Russlands „Drachenzähne“-Panzersperren, Minenfelder und vielschichtige Befestigungsanlagen sind nur einige Hindernisse für die aufkeimende Gegenoffensive der Ukraine. Es stellt sich heraus, dass ein weiterer gefährlicher Gegner in der Luft ist, darunter der russische Kampfhubschrauber Ka-52 „Alligator“.

In einem der ersten Gefechte der Kampagne in der Nähe von Orichiv in der Provinz Saporischschja fuhr eine ukrainische Infanteriekompanie in ein Minenfeld und geriet Berichten zufolge unter Beschuss durch Alligatoren. Dabei verloren sie mehrere von den USA gelieferte Bradley-Infanterie-Kampffahrzeuge und einen in Deutschland gebauten Leopard-2-Panzer.

Es war unklar, wie viele Fahrzeuge zerstört oder später geborgen wurden. Kiew hat auch keine Angaben dazu gemacht, wie viele ukrainische Soldaten getötet wurden. Doch Bilder dieser Schlacht, die von russischen Medien und Kriegsbefürwortern geteilt wurden, verdeutlichten eindrucksvoll die Hindernisse, die die ukrainischen Streitkräfte überwinden müssen.

Ukrainische Truppen sowie westliche Analysten und Beamte betonen seit langem die Rolle der Luftfahrt, einschließlich russischer Kampfflugzeuge und Kampfhubschrauber, bei der Abwehr ukrainischer Panzer und das Fehlen einer Luftverteidigung an der Front, um sie abzuschrecken.

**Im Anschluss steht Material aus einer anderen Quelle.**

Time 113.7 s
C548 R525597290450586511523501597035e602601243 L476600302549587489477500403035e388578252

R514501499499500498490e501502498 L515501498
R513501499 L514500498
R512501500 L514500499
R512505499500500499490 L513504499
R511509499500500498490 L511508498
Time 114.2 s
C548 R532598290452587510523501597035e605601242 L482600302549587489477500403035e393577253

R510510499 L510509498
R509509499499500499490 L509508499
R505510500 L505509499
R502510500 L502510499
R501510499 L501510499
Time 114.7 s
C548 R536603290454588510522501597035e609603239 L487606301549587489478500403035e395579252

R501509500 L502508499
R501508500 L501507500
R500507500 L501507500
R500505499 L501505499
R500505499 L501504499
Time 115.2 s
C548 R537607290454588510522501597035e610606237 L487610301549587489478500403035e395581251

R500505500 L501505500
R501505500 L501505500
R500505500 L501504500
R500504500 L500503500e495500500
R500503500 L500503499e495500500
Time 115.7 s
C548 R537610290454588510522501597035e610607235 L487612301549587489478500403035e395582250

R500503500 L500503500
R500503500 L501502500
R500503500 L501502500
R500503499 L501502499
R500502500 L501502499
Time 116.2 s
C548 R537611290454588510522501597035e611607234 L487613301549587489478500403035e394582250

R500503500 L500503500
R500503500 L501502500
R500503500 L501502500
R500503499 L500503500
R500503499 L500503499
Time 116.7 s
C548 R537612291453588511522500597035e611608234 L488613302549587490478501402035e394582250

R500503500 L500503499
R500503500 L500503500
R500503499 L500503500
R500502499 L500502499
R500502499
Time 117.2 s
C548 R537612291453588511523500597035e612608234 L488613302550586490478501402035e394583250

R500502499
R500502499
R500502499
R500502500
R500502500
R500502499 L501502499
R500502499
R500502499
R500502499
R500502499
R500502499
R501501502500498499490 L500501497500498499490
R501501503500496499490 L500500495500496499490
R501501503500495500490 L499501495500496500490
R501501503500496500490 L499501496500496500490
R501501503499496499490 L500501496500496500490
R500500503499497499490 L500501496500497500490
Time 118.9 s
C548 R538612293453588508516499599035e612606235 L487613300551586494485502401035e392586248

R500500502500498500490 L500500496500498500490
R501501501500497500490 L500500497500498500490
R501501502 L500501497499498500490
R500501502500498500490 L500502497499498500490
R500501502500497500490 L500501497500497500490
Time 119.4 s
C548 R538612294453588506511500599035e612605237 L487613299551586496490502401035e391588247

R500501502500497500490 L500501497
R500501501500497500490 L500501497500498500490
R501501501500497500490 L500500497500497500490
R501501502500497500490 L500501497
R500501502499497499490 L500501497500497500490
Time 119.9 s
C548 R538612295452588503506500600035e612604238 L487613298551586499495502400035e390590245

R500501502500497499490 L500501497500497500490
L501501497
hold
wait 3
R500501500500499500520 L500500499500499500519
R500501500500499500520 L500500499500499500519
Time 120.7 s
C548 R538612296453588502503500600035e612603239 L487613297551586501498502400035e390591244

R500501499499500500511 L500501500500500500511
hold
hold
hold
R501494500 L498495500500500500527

„Ich habe persönlich gesehen, wie während unseres Angriffs der Feind [fighter jet] „Flugzeuge haben sofort aus großer Entfernung mit lasergelenkten Bomben auf unsere vorrückenden Truppen geschossen“, sagte Stas, ein Soldat einer Elite-Drohnenüberwachungseinheit, der der Infanterie dabei hilft, verlorenes Territorium im Süden des Landes zurückzugewinnen. Es sei kein Einzelfall gewesen, sagte er.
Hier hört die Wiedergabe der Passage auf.